Similarities Of Gym Plateaus & Career Growth (08/02/2023)

I had a conversation with one of our ELEVATE members yesterday who is about to celebrate his 3-year anniversary. Our conversation got me thinking that he’s not alone in what he was sharing.

Why don’t all the lifts continue to improve and get stronger in the gym?

Why can’t progress continue at the same rate for all exercises across the board?

Why does chasing a pull up or chin up take so long?

This member came to the realization that plateaus in the gym aren’t necessarily bad. Everything we do has a plateau point where progress feels like it has stalled.

Have you ever seen the graph of what people think the path to success is and then what the reality is?

The challenge is continuing to work through the plateau no matter how long you’ve been there, staying determined and motivated to accomplish the goal despite the plateau.

There are common pitfalls people experience in the gym. Some of those include poor sleep quality or quantity, poor nutrition and alcohol choices, excess stress in life, too much or too little training intensity and/or volume, and more.

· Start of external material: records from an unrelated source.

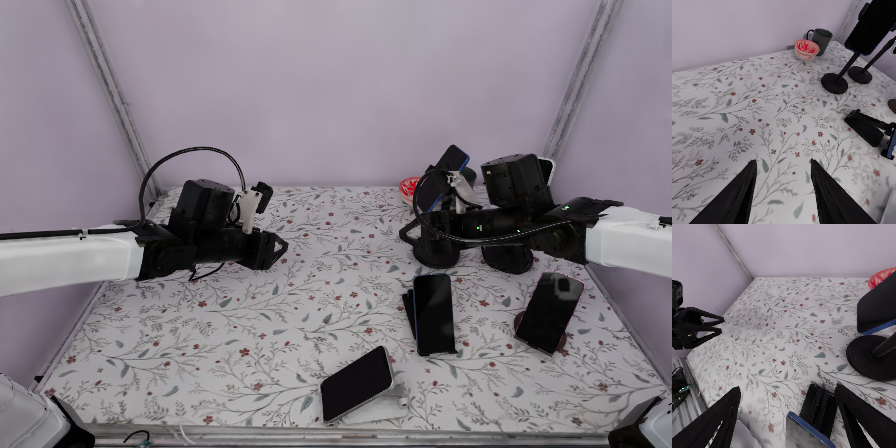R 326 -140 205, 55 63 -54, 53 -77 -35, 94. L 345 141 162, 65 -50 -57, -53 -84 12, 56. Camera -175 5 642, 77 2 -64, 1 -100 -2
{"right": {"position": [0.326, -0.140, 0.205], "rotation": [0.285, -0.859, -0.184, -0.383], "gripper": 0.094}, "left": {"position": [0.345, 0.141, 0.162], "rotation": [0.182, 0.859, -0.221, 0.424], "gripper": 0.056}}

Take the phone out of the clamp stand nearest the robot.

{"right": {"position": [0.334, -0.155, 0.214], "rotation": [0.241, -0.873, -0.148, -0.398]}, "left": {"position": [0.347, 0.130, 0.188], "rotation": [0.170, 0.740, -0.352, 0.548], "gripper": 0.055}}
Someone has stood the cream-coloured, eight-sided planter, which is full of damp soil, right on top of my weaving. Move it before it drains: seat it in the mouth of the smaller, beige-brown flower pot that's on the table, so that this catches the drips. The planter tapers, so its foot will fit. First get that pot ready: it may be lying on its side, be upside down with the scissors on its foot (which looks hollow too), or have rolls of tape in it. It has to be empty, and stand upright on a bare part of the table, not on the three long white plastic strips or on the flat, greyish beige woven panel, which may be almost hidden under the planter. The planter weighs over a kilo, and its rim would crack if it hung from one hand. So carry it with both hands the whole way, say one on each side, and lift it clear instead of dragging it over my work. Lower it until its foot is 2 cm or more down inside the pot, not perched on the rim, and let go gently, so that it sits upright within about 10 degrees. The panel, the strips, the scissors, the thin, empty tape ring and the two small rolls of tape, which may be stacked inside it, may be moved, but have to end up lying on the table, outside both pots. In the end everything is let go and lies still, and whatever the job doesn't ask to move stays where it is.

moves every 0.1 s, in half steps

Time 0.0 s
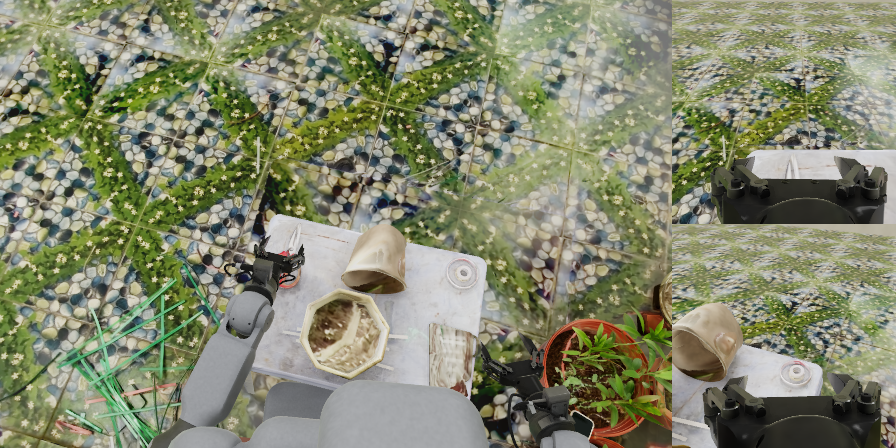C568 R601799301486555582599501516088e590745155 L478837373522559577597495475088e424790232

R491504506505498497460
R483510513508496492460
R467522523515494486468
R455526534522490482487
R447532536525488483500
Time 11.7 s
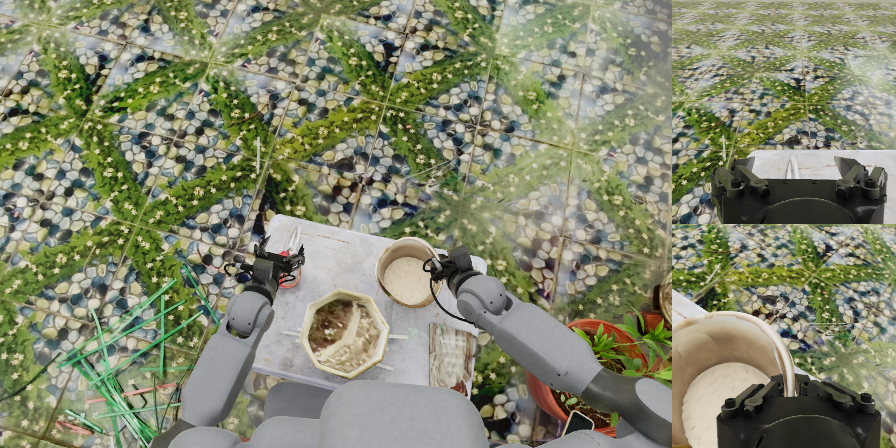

The purpose of today’s message isn’t diving into these issues, it’s understanding that plateaus aren’t holding you back and do not need to be classified as negative.

Think about your current job and career. What skills do you have now that you didn’t when you started? Are you better at managing projects and people? Are you more knowledgeable in your field or industry?

Were you able to equally improve each of these skills every day at the same rate for the amount of time you’ve held this position?

Likely not.

It’s more likely you grew better at one skill at a time. When a skill plateaus you shift your focus to another skill repeating this process, each skill improving a little bit at a time individually over time. 

Your strength training success follows a similar path. If your focus is the chin up, like the member we’re speaking of, then the squat, deadlift and pushing exercises are likely not going to progress because they’re not the focus at this time, and that’s ok.

It’s a very rare moment that someone PR’s every lift in the gym on the same day, unless the unique circumstance that they’re in a powerlifting meet. But how many of you are doing that?

All in all, it might take you weeks, months, and in some cases years to realize strength feats and goals in your training.

Recognize the plateau you’re at now is at a higher elevation than where you were in the past. Continue to put in the hard work, give it your best effort, and soon enough you’ll be on your way to the next plateau, and that’s going to be a great place to be!